Not only are these vegetables rich in essential nutrients, they all help you shred pounds while eating your favorite food. If you make your own pizza at home, this trick works perfectly well too.
One of the worst ingredients in most pizzas is vegetable oil. It’s cheap and tasty, but unfortunately dieters should avoid it at all costs. Olive oil is a healthier option than a vegetable oil, but it is actually bad for diet-friendly pizzas as well. Way out? Ditch oil at all. Oil-free pizzas are incredibly delicious and super healthy.
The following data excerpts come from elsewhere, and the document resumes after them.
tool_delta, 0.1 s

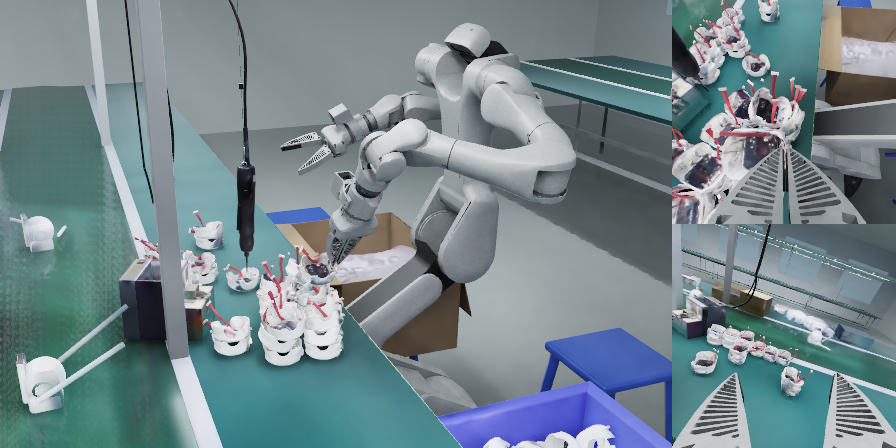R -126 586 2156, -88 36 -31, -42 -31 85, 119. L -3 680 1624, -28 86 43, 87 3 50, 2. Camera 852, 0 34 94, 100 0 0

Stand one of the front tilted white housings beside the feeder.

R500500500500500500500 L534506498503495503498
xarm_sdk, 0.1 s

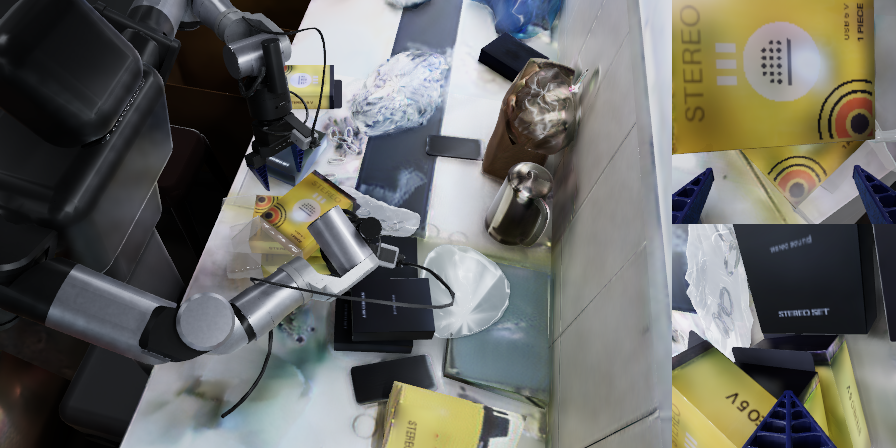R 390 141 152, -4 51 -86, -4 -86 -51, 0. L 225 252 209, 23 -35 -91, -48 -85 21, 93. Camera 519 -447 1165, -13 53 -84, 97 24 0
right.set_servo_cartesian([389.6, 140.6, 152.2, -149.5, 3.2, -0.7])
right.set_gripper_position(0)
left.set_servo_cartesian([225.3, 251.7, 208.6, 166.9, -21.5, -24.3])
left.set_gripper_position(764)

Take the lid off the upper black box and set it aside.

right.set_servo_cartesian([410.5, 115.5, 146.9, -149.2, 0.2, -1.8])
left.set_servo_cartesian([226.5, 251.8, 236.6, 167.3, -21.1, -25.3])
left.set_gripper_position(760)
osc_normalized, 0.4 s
This trick works best with a homemade pizza. Low-carb pizza crust is not a must, but it helps to make your pizza more satisfying. Opt for almond flour, mozzarella and egg crust, or ground flaxseed, cheese and egg pizza crust to get the most out of your diet-friendly pizza. Some store-bought versions offer low-carb pizza crusts as well, however I don’t recommend them to anyone.
Herbs boast a host of health and weight loss benefits, making them an excellent addition to your pizza. Fresh herbs will add a ton of flavor to your pizza for nearly zero calories. Basil, oregano, thyme, cilantro, rosemary, dill, parsley, sage and even bay leaf are all perfect options for pizzas. You can either sprinkle a herb of your choice on top of your pizza or add it to the tomato sauce.
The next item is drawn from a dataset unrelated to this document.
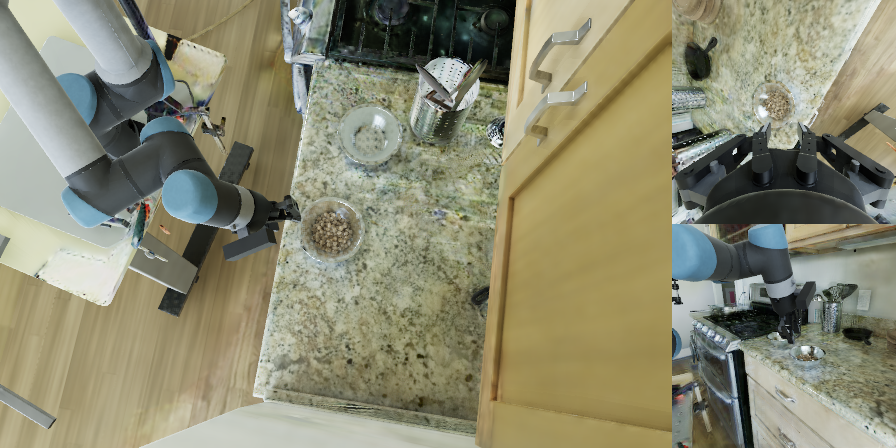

Store-bought pizza sauces are loaded with added sodium, sugars and oils. Even though those labeled ‘diet-friendly’ or ‘healthy’ contain ingredients that your stomach will not like. Create your own fresh tomato sauce, instead. Add fresh herbs and a pinch of black pepper to it for a mouth-filling taste. Do not add salt and sugar.
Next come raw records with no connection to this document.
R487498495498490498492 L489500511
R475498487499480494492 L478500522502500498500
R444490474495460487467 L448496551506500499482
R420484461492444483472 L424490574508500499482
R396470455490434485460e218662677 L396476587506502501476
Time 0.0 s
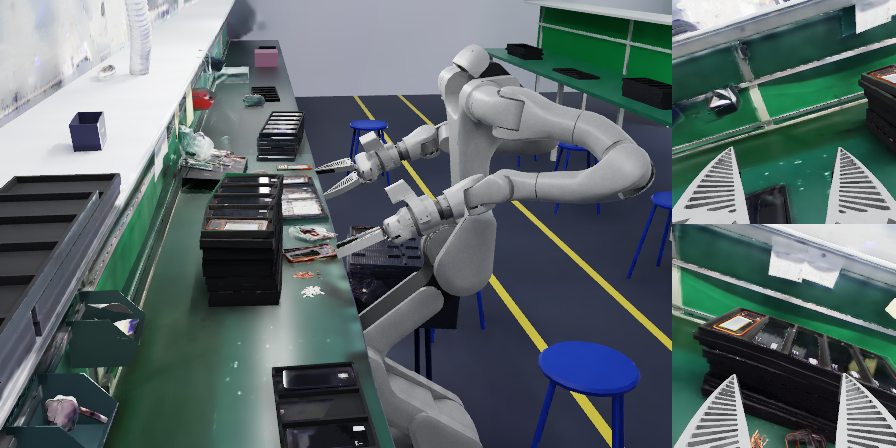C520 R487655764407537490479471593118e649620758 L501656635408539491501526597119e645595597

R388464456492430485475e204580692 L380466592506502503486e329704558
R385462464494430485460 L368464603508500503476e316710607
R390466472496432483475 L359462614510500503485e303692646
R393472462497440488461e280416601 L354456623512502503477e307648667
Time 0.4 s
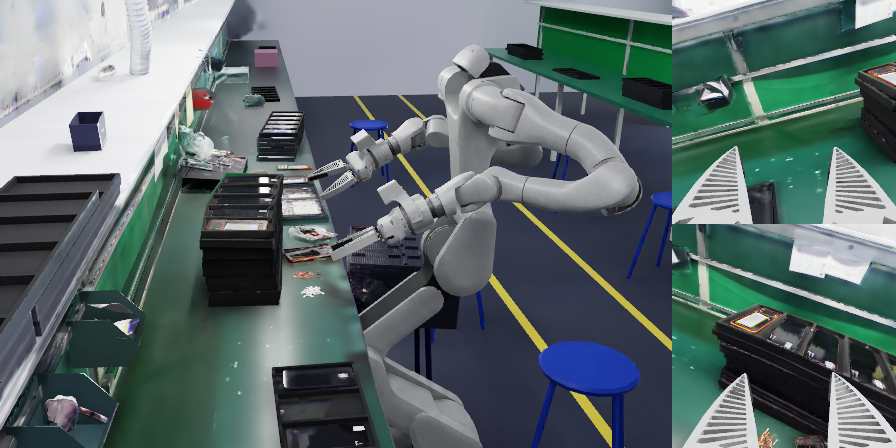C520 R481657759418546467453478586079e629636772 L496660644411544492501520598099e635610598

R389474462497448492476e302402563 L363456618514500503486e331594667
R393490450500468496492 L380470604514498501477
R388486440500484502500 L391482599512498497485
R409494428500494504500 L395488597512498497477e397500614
Picking cheese for a diet-friendly pizza may be tricky. Parmesan cheese is low in calories but high in sodium. Vegan cheese is dairy free, but loaded with fats. Fat-free mozzarella is probably the best choice, yet its taste is not the best one. I recommend using a little bit of any cheese you like. Just a sprinkle of it will not ruin your waistline.
Yes, you read that right. Pizza without meat is still pizza. Actually, a delicious pizza. Instead of meat, I suggest you use sweet potatoes, mushrooms, eggplants, canned beans, or lentils. They are inexpensive, hearty, filling, and totally diet-friendly. Animals will thank you for that choice.
With these diet-friendly tricks, you will not have to eliminate pizza from your meal plan. Master the art of eating pizza in moderation and you can have a piece each day. Keep the rest in the fridge for restrained snacking. I would love to hear your pizza tricks that help you stay fit, too.